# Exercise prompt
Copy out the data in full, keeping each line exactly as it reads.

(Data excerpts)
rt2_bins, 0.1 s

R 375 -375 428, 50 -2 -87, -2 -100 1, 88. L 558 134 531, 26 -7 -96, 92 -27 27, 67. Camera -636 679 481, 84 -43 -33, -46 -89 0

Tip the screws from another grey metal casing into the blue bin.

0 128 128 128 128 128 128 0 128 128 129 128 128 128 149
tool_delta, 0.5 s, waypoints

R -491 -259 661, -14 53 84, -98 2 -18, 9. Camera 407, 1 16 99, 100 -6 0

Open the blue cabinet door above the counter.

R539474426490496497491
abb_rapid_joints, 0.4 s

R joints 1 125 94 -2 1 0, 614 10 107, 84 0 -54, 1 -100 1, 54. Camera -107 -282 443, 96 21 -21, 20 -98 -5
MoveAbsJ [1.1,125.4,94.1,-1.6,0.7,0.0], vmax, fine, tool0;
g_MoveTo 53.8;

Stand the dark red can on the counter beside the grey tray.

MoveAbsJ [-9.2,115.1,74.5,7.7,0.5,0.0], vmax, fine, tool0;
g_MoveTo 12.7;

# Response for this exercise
rt2_bins, 0.1 s

R 375 -375 428, 50 -2 -87, -2 -100 1, 88. L 558 134 531, 26 -7 -96, 92 -27 27, 67. Camera -636 679 481, 84 -43 -33, -46 -89 0

Tip the screws from another grey metal casing into the blue bin.

0 128 128 128 128 128 128 0 128 128 129 128 128 128 149
tool_delta, 0.5 s, waypoints

R -491 -259 661, -14 53 84, -98 2 -18, 9. Camera 407, 1 16 99, 100 -6 0

Open the blue cabinet door above the counter.

R539474426490496497491
abb_rapid_joints, 0.4 s

R joints 1 125 94 -2 1 0, 614 10 107, 84 0 -54, 1 -100 1, 54. Camera -107 -282 443, 96 21 -21, 20 -98 -5
MoveAbsJ [1.1,125.4,94.1,-1.6,0.7,0.0], vmax, fine, tool0;
g_MoveTo 53.8;

Stand the dark red can on the counter beside the grey tray.

MoveAbsJ [-9.2,115.1,74.5,7.7,0.5,0.0], vmax, fine, tool0;
g_MoveTo 12.7;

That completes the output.